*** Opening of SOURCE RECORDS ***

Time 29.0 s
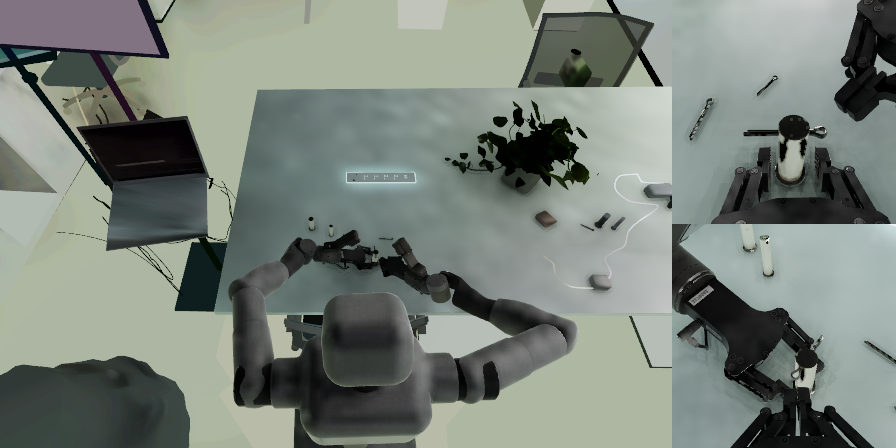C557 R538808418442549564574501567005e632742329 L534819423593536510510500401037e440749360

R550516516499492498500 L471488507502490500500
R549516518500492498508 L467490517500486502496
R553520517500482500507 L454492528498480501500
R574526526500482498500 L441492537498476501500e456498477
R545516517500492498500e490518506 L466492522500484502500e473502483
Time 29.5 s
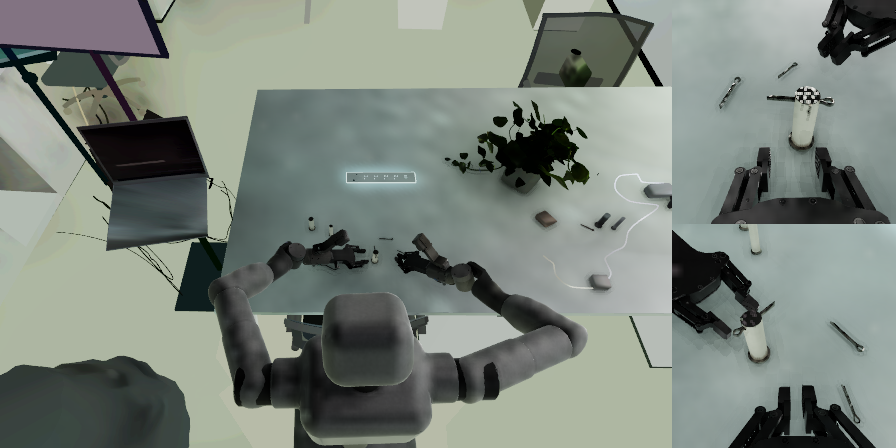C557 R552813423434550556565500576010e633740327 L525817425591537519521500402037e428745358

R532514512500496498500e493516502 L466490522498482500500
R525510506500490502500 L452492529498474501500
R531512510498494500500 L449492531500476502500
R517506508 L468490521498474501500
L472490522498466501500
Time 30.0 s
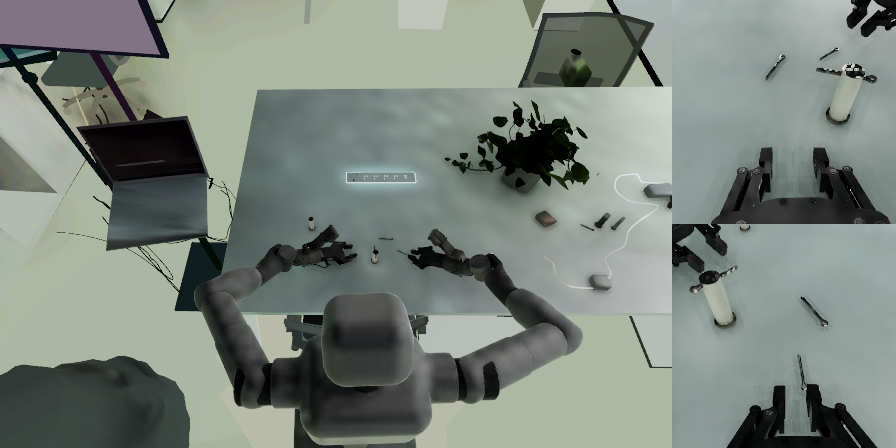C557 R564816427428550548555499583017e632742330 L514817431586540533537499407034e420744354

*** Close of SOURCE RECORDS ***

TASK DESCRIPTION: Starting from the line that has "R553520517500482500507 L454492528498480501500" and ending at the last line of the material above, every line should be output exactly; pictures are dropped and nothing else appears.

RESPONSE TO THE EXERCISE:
R553520517500482500507 L454492528498480501500
R574526526500482498500 L441492537498476501500e456498477
R545516517500492498500e490518506 L466492522500484502500e473502483
Time 29.5 s
C557 R552813423434550556565500576010e633740327 L525817425591537519521500402037e428745358

R532514512500496498500e493516502 L466490522498482500500
R525510506500490502500 L452492529498474501500
R531512510498494500500 L449492531500476502500
R517506508 L468490521498474501500
L472490522498466501500
Time 30.0 s
C557 R564816427428550548555499583017e632742330 L514817431586540533537499407034e420744354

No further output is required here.